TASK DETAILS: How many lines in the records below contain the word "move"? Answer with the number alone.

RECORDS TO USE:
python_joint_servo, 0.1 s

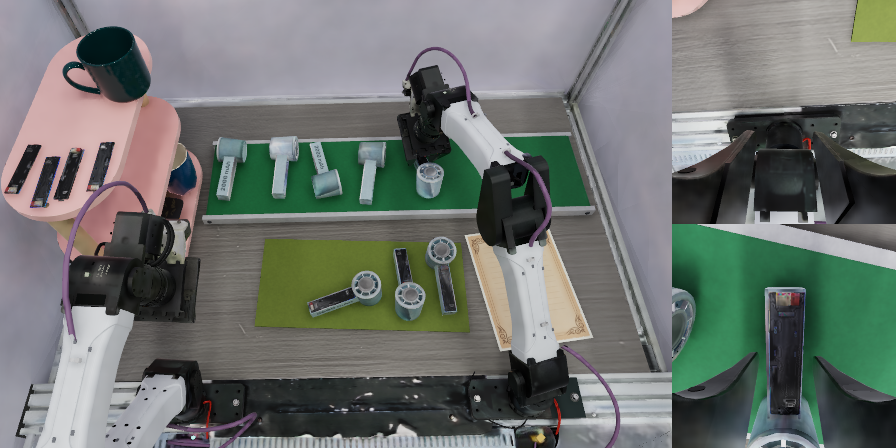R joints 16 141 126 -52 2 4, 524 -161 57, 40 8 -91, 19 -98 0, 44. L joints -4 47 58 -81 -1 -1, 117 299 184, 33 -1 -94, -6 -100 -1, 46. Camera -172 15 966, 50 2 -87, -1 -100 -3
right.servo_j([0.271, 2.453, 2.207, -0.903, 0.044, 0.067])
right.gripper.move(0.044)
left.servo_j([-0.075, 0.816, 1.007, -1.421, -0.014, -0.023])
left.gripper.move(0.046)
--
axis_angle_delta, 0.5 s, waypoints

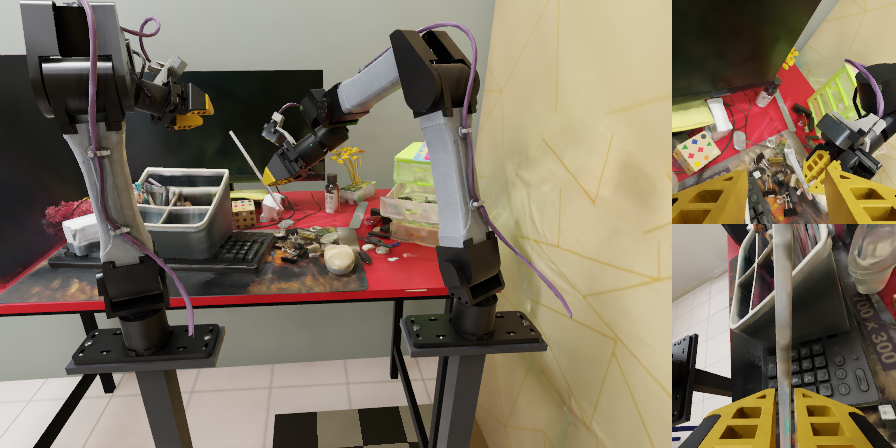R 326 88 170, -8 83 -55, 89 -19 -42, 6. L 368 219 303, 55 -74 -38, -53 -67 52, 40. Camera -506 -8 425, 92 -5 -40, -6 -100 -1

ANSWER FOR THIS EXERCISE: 2